Iterators are iterables
>>> numbers = [1, 2, 3]
>>> iterator = iter(numbers)
>>> iterator2 = iter(iterator)
>>> iterator2
<listiterator object at 0x7f92db9bf350>
>>> iterator is iterator2
True
- **Iterators** are also **iterables**
- Which means that we can get an iterator from an *iterator* using the built-in `iter` function **(click)**
- Just like we can with any other iterable **(click)**
- So we can also call `iter` on an *iterator* to ask **it** for an iterator
- When we *do that* **(click)** , it will give us **itself** back **(click)**
- Iterators are iterables and their iterator is themselves
- Iterators are their own iterators
Iterators are their own iterators
def is_iterator(iterable):
return iter(iterable) is iterable
- This fact that I've neglected to mention so far, that iterators are also iterables... this is the last key part of Python's **iterator protocol**
- If you ask an iterable for an iterator and it gives you *itself* back, that iterable **must** be also an iterator
- All iterators are iterables
- And all iterators are their own iterators
- Who's confused right now?
- Who wants me to say the words iterator and iterable a few more times?
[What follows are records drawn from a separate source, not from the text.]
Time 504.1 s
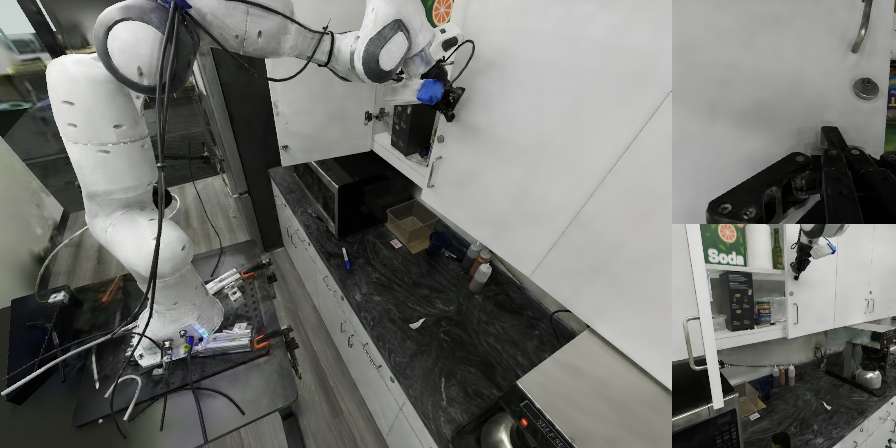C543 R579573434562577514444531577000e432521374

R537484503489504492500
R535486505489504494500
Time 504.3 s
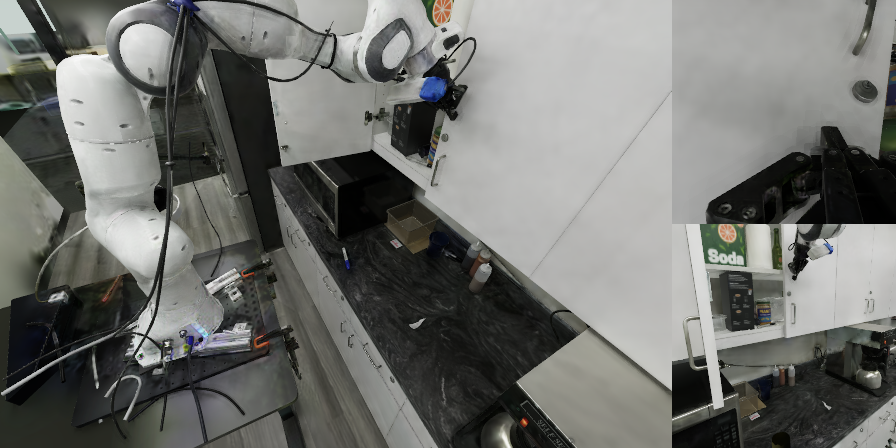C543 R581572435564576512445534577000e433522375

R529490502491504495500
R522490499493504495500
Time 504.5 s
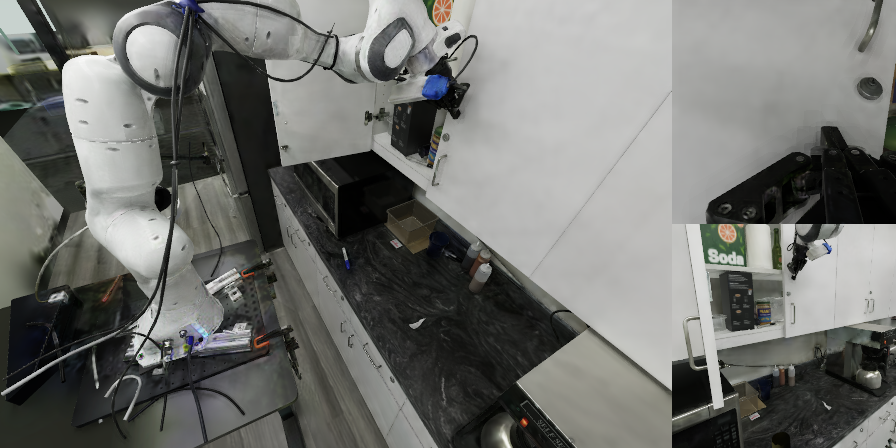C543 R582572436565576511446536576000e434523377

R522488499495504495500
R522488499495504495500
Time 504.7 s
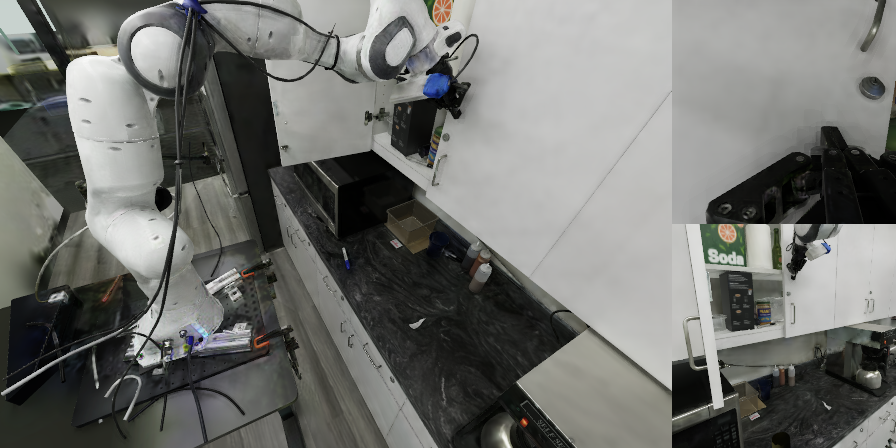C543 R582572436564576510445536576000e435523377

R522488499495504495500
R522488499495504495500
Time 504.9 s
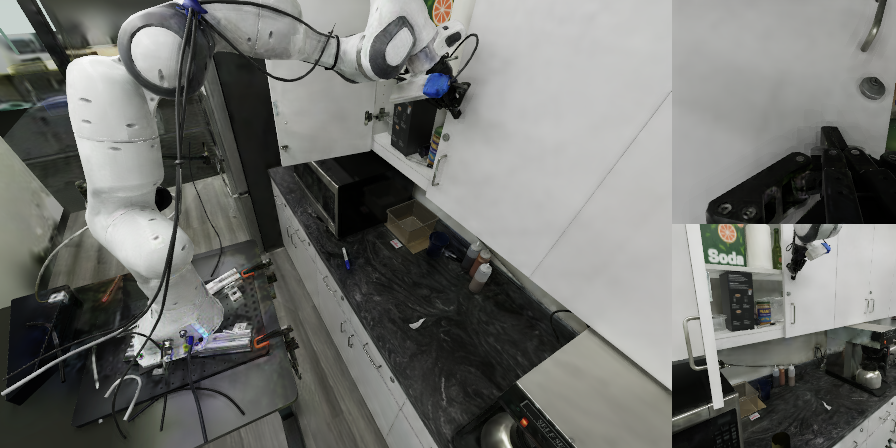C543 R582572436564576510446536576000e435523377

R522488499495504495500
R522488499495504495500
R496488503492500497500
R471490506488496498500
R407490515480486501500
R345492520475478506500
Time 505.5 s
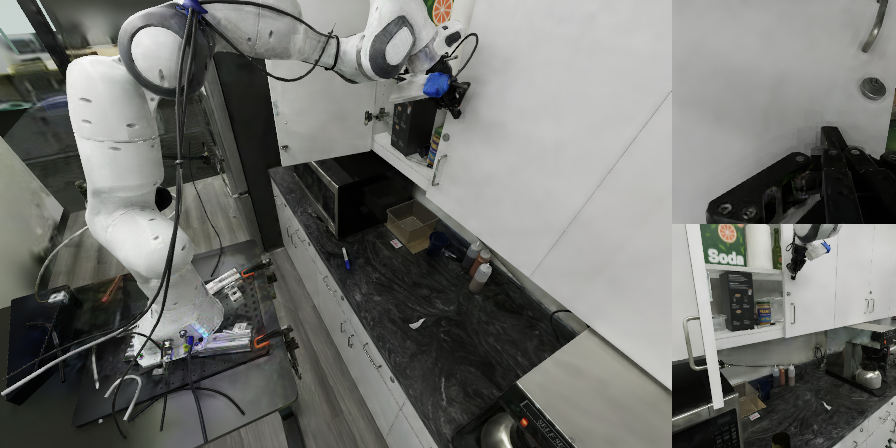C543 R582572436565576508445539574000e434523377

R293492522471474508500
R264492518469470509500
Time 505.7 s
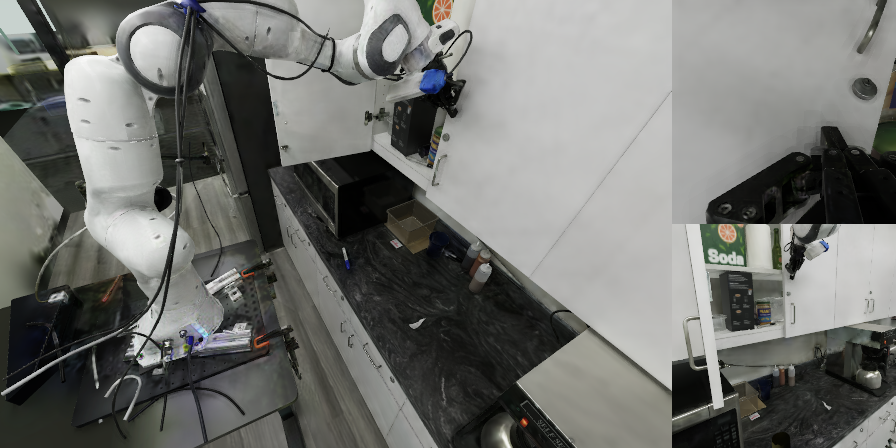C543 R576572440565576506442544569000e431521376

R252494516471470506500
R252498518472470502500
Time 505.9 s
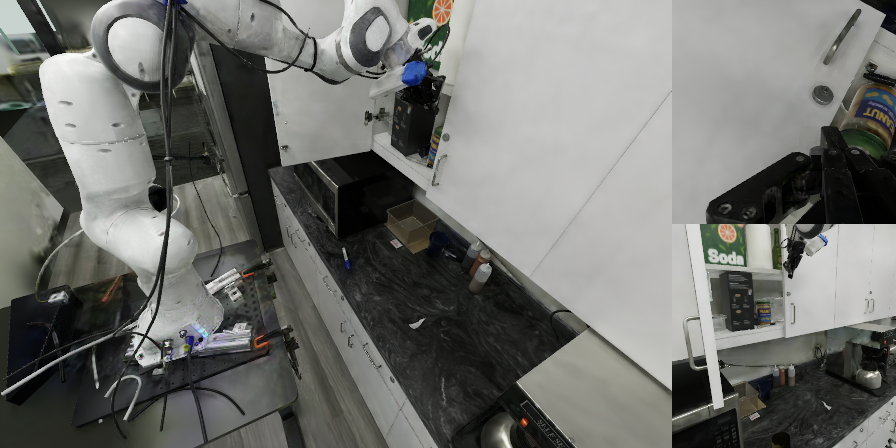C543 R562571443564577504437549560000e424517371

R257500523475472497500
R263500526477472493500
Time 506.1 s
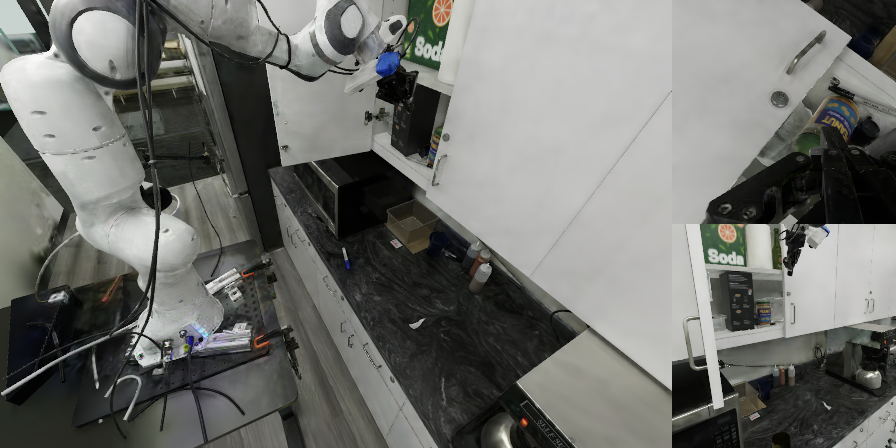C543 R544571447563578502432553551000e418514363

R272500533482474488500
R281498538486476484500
- The similarity between these words makes talking about these stuff a little confusing sometimes
- So iterables are something you can loop over.
- Iterators are the thing that helps you loop over an iterable.
- But iterators are *also* something you can loop over. All iterators are also iterables.
- Let's talk about why that matters
Iterators are single-purposed
>>> numbers = [1, 2, 3, 5, 7]
>>> iterator = iter(numbers)
>>> len(iterator)
TypeError: object of type 'list_iterator' has no len()
>>> iterator[0]
TypeError: 'list_iterator' object is not subscriptable
>>> next(iterator)
1
>>> list(iterator)
[2, 3, 5, 7]
>>> list(iterator)
[]
- So iterators are iterables, but they have no idea how many items they contain
- **(click)** So they have no length
- **(click)** They also can't be indexed
- The only things you can do with iterators are:
- call `next` on them **(click)**
- and loop over them **(click)**
- And if we loop over an iterator a second time, we'll get nothing back **(click)**
- You can think of iterators are **lazy iterables** that can be looped over **one time only**
- Iterators are lazy iterables that can *only* be looped over once, and then they're done
The truth
Object
Iterable?
Iterator?
Iterable ✔️ ❓
Iterator ✔️ ✔️
Generator ✔️ ✔️
List ✔️ ❌
- So some quick review
- So iterables are not necessarily iterators
- But iterators are always iterables
- For example generators are iterators
- But lists are not iterators
- Iterables are not *always* iterators, but iterators *are* always iterables
So...why do we care?
- Okay this is all a little bit confusing
- And I still haven't really answered the question of...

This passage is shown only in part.